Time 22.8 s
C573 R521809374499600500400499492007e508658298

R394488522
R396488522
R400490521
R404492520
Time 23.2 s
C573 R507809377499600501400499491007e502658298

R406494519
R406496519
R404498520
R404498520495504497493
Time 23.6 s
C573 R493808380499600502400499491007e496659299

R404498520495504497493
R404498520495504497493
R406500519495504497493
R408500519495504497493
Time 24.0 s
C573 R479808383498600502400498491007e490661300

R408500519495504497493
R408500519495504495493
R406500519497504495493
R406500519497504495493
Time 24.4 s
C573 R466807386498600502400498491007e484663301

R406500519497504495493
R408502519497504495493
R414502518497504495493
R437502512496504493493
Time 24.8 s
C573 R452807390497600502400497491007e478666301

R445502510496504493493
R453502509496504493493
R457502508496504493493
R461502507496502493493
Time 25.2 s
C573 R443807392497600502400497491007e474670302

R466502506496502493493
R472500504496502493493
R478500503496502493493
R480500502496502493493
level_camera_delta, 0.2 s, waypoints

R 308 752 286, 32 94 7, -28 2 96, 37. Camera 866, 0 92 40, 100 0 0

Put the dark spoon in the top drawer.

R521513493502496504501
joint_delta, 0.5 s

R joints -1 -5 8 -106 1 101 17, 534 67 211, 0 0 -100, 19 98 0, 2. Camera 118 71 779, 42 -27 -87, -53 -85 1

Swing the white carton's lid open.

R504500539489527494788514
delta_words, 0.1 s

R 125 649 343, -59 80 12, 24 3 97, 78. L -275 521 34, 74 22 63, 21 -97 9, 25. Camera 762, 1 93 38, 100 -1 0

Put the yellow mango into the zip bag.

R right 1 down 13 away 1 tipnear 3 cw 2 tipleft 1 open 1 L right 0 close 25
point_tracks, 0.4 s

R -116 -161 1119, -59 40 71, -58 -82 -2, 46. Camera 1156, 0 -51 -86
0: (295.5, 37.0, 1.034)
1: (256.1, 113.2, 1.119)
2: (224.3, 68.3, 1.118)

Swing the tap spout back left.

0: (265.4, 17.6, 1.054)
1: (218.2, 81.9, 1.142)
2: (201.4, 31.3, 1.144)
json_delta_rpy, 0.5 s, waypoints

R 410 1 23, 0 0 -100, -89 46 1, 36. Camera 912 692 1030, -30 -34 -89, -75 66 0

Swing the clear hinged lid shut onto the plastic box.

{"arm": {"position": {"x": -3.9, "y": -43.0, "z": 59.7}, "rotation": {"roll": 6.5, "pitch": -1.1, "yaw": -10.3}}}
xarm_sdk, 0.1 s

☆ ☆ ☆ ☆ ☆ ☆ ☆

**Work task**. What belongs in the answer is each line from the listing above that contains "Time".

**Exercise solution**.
Time 22.8 s
Time 23.2 s
Time 23.6 s
Time 24.0 s
Time 24.4 s
Time 24.8 s
Time 25.2 s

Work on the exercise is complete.